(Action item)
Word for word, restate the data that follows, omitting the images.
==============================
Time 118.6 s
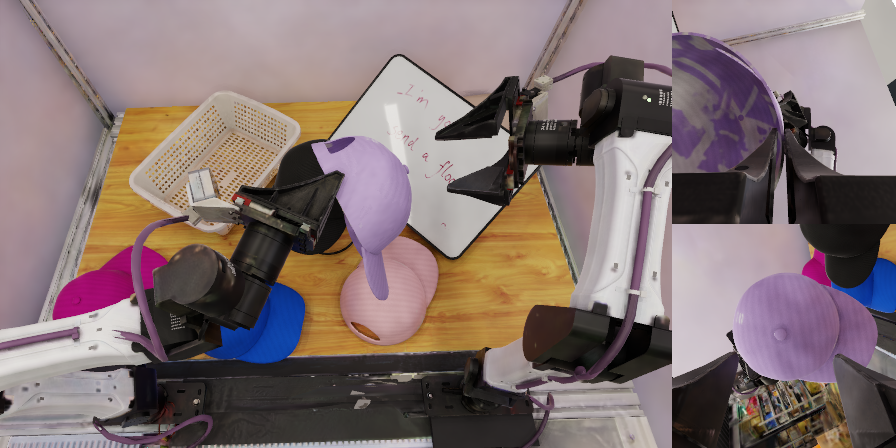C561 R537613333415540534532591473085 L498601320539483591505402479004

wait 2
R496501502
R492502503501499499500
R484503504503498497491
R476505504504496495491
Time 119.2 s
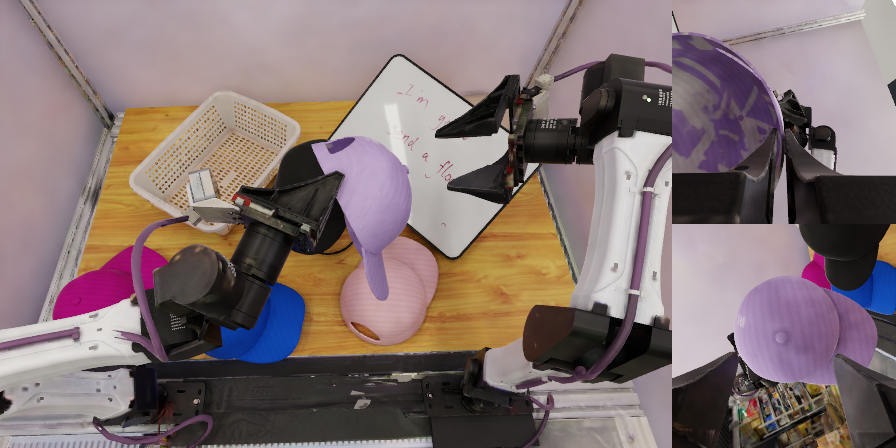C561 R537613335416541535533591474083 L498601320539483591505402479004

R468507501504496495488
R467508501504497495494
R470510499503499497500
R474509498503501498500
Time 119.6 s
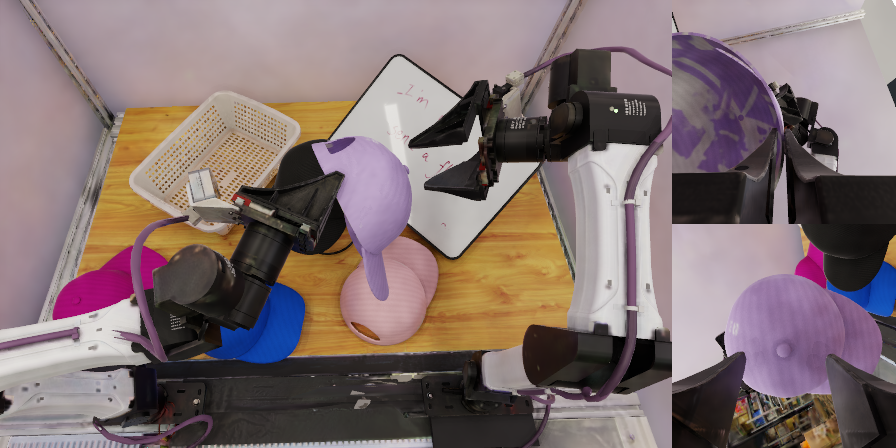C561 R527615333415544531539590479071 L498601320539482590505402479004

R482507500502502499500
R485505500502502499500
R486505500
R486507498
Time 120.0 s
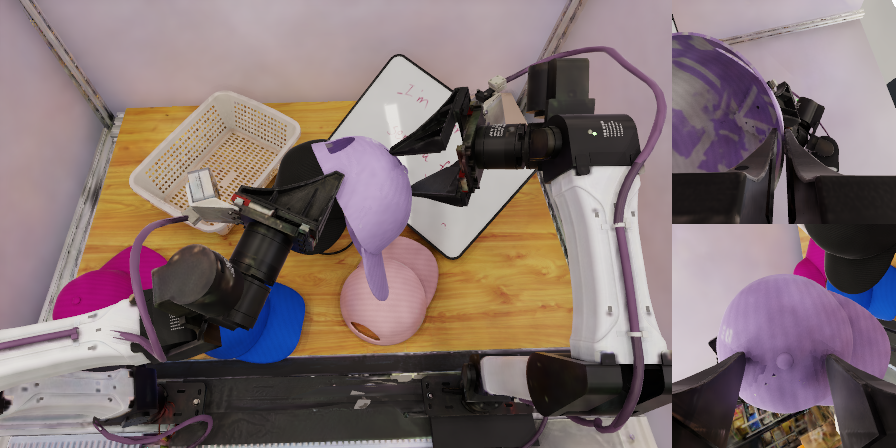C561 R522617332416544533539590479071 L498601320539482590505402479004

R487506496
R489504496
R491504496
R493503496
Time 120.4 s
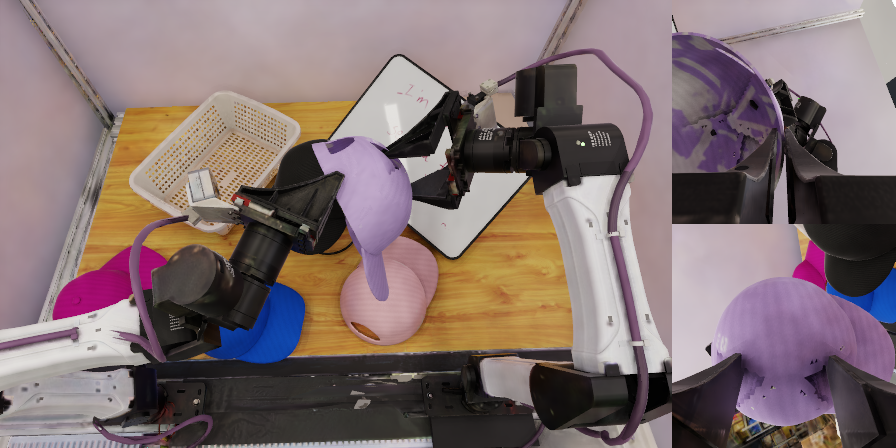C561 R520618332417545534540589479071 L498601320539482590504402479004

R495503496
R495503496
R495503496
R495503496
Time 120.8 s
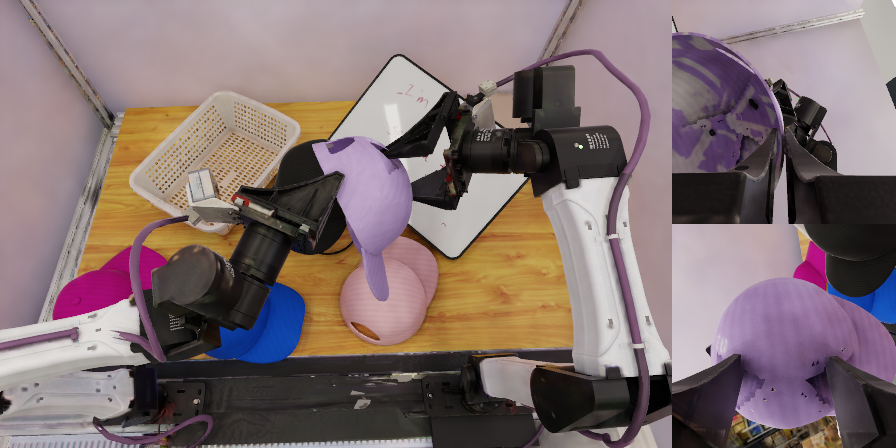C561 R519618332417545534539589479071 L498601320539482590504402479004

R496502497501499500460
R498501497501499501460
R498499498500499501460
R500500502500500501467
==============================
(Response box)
Time 118.6 s
C561 R537613333415540534532591473085 L498601320539483591505402479004

wait 2
R496501502
R492502503501499499500
R484503504503498497491
R476505504504496495491
Time 119.2 s
C561 R537613335416541535533591474083 L498601320539483591505402479004

R468507501504496495488
R467508501504497495494
R470510499503499497500
R474509498503501498500
Time 119.6 s
C561 R527615333415544531539590479071 L498601320539482590505402479004

R482507500502502499500
R485505500502502499500
R486505500
R486507498
Time 120.0 s
C561 R522617332416544533539590479071 L498601320539482590505402479004

R487506496
R489504496
R491504496
R493503496
Time 120.4 s
C561 R520618332417545534540589479071 L498601320539482590504402479004

R495503496
R495503496
R495503496
R495503496
Time 120.8 s
C561 R519618332417545534539589479071 L498601320539482590504402479004

R496502497501499500460
R498501497501499501460
R498499498500499501460
R500500502500500501467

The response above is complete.